Ashley Fantz, writing in the Miami Herald in 2002, said that the exercises in a two-day seminar led by Kinkade "had as much to do with their [the owners'] psychological issues as with the dogs and cats sleeping the afternoon away."

Melanie White, writing in the Jackson Hole News and Guide described one of Kinkade's two-day seminars: "...she will teach participants how to tap into their innate telepathic abilities.
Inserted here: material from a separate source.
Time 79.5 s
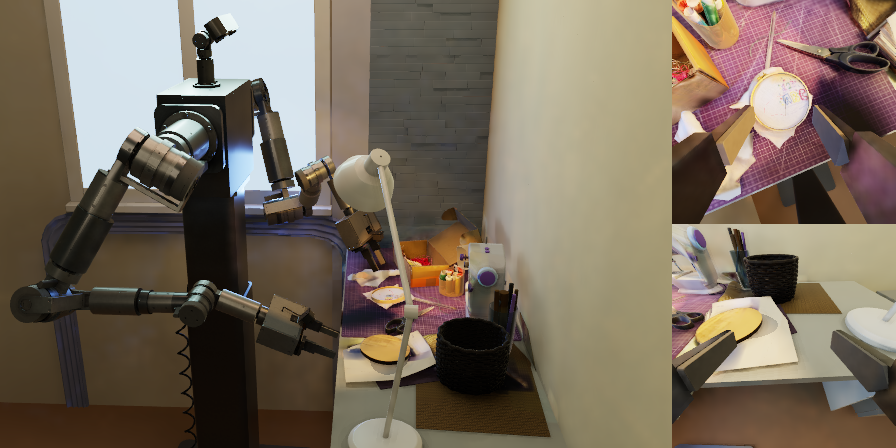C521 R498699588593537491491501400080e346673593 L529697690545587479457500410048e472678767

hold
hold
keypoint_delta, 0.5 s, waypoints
For $250, it might be possible to speak to any creature from mammal to insect—and even alive or dead." White also mentioned that Kinkade taught a segment of the "Kindred Spirits" retreat in 2004 and 2005.

Candice Reed, writing in the Californian, referred to Kinkade as a "world-renowned animal psychic and author" and said that "Kinkade has made the celebrity circuit with her psychic skills".

==Books==
- Kinkade, Amelia (2001). "Straight from the Horse's Mouth: How to Talk to Animals and Get Answers"
- Kinkade, Amelia (2006). "The Language of Miracles: A Celebrated Psychic Teaches You to Talk to Animals"
- Kinkade, Amelia (2013). "Soulmates with Paws, Hooves, and Wings"
- Kinkade, Amelia (2016). "Whispers from the Wild: Listening to Voices from the Animal Kingdom"

==Critical reaction==

Kevin Thomas writing in the Los Angeles Times said that Night of Demons 2: "is a smart, amusing horror picture boasting a capable cast composed primarily of promising and attractive young actors ..."

Shock Till you Drop wrote:
In 1988, director Kevin Tenney whipped up a delicious, trashy brew of teen misbehavior, demonic possession, and lest we forget a shot of actress Linnea Quigley's ass that can never be topped, in Night of the Demons. ... the film propelled actress Amelia Kinkade – as the snaggletoothed hell-bitch "Angela" – into two sequels.

Ashley Fantz, writing in the Miami Herald, described Straight from the Horse's Mouth as "half feel-good memoir, half guide to channeling Tweetie".

Publishers Weekly wrote of Straight from the Horse's Mouth:
Peppered with heartwarming anecdotes about some of her cases, her book is primarily a guide to becoming an animal communicator—something she believes is possible for any animal lover. ... A first-rate guide for those who wish to talk to animals, this book may not satisfy readers who primarily enjoy stories of human-animal communion.

Chung Ah-young, writing in The Korea Times said of The Language of Miracles (in Korean translation):

The book includes abundant stories of her numerous pupils, including Wright, who "succeed" in communicating with animals. ... Her candid and passionate writings break skepticism and doubt about communicating with animals. It demonstrates that consciousness is not just an exclusive feature but one shared by all living creatures.